After being turned away twice for COVID-19 testing, 30-year-old teacher, Rana Zoe Mungin, in Brooklyn has died of Coronavirus after she was diagnosed with the virus.
Rana Zoe , was confirmed dead by her mother after she battled coronavirus in the hospital for more than one month.
According to her family, Rana Zoe was twice denied COVID-19 testing at Brooklyn’s Brookdale Hospital despite repeated pleas for help and exhibiting various symptoms of the coronavirus. One of her friends also stated that Rana Zoe condition was dismissed as a “panic attack” by an EMT.
Her sister, Mia Mungin, a registered New York City nurse, has been chronicling her sister’s journey across social media for more than a month, and said “she fought a long fight but her body was too weak.”
“Racism and health disparities still continues … [and] the zip code in which we live still predetermines the type of care we receive,” Mia Mungin wrote on Facebook about the racial disparities in the health care system and the care received by her sister, who was black.
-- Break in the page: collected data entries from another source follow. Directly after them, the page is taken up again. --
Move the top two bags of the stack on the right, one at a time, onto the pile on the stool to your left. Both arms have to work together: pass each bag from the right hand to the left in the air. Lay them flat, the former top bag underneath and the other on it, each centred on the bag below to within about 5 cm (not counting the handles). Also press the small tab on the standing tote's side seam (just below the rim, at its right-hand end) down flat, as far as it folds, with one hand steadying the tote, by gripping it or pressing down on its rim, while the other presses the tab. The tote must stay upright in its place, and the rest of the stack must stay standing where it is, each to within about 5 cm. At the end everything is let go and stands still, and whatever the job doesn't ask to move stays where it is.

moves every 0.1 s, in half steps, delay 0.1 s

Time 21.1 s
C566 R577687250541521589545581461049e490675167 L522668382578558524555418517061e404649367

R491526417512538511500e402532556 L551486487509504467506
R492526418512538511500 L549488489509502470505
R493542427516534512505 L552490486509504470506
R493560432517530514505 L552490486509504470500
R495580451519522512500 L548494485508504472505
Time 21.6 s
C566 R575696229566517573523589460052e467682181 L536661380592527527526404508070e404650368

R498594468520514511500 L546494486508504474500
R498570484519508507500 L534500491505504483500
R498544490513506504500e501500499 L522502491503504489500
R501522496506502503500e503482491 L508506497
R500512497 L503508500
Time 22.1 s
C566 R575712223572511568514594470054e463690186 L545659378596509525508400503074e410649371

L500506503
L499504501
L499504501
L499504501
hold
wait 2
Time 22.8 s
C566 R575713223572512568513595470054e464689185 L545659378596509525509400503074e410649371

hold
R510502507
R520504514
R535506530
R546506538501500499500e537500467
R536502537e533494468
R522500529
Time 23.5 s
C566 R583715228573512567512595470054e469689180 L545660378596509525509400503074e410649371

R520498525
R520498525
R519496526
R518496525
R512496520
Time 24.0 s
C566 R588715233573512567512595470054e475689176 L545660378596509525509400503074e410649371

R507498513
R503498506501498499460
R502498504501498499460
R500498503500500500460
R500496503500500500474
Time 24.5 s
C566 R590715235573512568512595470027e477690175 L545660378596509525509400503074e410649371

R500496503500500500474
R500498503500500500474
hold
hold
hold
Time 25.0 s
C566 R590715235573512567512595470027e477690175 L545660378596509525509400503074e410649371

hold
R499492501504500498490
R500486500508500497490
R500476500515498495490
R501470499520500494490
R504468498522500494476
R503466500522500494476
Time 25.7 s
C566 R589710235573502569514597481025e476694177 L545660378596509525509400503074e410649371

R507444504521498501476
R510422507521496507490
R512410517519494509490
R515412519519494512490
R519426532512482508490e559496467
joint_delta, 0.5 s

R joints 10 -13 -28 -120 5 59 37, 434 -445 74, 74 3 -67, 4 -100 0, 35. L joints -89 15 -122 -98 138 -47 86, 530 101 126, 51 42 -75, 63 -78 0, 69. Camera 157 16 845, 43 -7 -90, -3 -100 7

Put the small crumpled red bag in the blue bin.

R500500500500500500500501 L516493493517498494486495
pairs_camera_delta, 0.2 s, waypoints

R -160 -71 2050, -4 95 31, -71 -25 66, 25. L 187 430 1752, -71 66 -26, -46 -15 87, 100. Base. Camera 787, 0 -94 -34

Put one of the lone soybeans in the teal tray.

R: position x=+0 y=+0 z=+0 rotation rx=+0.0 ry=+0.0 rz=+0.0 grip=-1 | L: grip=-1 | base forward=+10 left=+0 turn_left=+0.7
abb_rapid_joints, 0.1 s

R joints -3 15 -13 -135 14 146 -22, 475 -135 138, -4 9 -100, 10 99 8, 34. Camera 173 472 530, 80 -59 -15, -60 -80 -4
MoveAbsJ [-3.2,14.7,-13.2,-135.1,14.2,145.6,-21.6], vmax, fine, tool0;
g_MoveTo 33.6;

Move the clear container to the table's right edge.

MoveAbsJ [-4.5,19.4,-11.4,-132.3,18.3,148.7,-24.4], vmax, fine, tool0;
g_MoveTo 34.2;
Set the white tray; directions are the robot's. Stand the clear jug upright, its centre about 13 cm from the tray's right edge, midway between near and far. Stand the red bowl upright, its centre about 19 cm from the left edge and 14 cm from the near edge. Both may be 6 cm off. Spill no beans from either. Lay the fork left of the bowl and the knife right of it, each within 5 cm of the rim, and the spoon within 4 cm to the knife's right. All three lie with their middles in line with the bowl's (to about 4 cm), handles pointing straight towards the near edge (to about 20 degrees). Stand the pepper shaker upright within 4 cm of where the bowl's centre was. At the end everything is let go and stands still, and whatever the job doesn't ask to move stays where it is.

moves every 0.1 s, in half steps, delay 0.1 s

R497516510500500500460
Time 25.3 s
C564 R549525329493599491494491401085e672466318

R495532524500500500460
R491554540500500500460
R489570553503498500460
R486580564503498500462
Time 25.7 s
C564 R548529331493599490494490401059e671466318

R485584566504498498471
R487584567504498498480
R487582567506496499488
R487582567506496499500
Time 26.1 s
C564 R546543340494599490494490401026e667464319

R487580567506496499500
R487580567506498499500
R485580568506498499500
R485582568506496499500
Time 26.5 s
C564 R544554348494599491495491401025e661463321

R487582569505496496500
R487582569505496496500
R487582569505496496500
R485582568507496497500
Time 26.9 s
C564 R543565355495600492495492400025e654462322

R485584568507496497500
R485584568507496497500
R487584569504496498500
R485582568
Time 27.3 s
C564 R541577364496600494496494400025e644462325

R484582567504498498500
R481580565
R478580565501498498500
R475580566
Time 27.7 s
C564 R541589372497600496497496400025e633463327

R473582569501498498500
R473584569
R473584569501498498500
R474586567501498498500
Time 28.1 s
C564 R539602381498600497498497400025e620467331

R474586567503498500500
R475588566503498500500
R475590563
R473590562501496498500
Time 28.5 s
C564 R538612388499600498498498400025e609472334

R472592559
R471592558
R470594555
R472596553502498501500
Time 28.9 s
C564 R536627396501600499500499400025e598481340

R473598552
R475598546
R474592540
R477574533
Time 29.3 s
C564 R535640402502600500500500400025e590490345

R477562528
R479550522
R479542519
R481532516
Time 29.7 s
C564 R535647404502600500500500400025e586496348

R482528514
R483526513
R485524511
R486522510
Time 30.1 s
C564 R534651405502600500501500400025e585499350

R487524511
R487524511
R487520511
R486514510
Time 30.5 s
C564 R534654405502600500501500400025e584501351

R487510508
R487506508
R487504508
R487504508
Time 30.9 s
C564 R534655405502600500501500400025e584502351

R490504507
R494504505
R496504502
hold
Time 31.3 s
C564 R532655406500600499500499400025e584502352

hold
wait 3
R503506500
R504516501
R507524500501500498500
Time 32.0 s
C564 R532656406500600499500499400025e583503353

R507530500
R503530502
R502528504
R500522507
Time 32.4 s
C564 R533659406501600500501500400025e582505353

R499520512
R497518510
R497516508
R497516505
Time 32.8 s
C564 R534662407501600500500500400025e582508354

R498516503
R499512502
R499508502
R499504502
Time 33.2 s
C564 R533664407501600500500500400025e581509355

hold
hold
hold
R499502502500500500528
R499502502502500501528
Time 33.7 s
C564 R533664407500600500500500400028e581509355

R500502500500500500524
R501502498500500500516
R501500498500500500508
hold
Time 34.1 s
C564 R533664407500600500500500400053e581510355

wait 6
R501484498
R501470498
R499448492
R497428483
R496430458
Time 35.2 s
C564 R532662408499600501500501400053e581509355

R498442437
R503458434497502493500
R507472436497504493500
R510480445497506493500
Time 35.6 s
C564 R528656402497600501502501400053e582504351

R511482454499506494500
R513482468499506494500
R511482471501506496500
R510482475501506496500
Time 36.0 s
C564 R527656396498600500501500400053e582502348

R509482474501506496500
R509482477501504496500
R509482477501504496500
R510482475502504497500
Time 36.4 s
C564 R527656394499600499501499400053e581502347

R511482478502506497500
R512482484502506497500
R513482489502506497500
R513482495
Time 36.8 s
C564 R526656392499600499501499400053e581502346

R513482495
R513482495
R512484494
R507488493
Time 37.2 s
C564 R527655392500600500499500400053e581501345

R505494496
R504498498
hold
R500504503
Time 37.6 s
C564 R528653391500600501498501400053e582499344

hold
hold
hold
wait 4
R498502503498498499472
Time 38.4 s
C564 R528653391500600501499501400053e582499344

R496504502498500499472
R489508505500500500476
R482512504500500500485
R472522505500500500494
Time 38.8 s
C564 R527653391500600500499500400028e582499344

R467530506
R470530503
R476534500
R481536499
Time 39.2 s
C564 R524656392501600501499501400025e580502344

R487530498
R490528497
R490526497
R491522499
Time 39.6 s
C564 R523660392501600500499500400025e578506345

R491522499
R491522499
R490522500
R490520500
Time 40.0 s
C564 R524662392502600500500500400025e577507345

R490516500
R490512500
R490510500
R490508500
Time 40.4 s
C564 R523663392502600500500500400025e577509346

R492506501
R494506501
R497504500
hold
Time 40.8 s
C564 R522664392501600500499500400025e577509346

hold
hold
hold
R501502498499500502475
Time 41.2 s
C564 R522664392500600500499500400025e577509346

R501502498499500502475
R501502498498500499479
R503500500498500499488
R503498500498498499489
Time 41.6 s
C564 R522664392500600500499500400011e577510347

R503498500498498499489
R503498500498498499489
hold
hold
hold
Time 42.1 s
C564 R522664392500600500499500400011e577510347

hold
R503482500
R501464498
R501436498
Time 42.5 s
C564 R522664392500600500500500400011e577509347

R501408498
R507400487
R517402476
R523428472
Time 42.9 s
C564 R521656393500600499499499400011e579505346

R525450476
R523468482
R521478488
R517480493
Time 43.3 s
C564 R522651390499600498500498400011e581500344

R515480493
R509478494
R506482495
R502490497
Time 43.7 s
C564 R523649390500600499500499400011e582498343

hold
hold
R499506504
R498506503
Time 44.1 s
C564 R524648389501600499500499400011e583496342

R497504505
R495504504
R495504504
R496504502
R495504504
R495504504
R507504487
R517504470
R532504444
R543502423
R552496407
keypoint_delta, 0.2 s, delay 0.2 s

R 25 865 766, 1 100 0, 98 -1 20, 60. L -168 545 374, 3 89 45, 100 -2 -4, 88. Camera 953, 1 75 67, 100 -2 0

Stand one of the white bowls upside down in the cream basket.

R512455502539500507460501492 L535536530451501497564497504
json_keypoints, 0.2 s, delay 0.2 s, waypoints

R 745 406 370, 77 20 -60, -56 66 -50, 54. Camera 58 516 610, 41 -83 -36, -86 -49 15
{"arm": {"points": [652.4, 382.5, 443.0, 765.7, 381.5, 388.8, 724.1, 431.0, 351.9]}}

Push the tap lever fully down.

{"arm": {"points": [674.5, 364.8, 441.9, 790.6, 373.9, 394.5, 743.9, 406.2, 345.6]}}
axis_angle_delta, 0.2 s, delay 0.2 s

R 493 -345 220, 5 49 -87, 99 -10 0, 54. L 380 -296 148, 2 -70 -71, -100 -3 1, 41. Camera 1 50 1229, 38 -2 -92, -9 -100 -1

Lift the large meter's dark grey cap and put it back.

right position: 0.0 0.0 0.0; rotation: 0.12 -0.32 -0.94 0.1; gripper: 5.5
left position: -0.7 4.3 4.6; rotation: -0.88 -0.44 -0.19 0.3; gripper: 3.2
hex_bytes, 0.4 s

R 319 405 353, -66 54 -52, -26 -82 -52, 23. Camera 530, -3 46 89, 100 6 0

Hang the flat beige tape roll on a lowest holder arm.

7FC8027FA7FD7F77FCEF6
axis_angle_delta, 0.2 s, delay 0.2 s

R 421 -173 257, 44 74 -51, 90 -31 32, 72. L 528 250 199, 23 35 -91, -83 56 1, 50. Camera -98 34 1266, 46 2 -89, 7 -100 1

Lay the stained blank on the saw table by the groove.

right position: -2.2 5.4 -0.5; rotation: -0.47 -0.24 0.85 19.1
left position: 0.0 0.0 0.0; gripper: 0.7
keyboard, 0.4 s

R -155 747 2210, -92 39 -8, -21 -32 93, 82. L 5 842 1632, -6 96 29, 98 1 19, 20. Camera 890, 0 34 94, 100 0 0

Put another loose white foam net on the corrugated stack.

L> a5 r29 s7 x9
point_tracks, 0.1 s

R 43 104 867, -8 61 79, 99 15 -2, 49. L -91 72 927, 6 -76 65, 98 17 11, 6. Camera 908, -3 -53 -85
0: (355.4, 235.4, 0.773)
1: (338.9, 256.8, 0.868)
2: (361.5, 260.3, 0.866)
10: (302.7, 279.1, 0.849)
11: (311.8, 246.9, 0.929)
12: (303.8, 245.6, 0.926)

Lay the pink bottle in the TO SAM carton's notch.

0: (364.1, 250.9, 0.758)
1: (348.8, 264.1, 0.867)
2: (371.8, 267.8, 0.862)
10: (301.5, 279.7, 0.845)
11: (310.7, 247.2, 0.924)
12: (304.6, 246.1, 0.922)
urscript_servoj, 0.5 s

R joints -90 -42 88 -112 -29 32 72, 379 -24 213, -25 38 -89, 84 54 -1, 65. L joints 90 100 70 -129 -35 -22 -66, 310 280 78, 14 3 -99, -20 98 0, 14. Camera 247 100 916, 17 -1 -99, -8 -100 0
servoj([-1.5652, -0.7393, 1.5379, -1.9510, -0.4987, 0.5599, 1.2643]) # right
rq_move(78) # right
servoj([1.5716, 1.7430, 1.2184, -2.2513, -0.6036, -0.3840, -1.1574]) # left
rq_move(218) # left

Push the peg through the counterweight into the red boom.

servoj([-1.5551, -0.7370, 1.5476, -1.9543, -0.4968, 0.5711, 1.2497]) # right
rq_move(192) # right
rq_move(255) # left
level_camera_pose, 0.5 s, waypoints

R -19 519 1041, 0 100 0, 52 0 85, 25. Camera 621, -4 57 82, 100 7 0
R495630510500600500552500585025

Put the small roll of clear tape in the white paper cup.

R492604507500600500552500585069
“She died not only because of COVID-19, but because we live in a world that is racist and anti-black,” her friend for more than a decade, Nohemi Maciel, told ABC News. “We know that black people are dying at disproportionate rates. This cannot be left out of the conversation.”
“I’m heartbroken and don’t know how to live in a world without Zoe. But I’m also angry. I’m angry that her students lost a wonderful and committed teacher, because representation matters,” Maciel added.
It is with heavy heart that I have to inform you all that my sister Rana Zoe Maybe has passed away today at 12:25pm due to COVID-19 complication. She fought a long fight but her body was to weak. 😞😪
— mia mungin (@MiaMungin) April 27, 2020
Lauren Calihman, who met Mungin during her freshman year at Wellesley College, said;
“Imagine if Zoe had received treatment consistent with the severity of her symptoms, rather than receiving treatment consistent with her origins,” said Calihman.
“She was the kind of person so captivating and sincere in her dealings with others and her writing that she naturally attracted a following, and scores of friends and admirers recently fought tooth and nail for her without ever having met her,” Calihman added.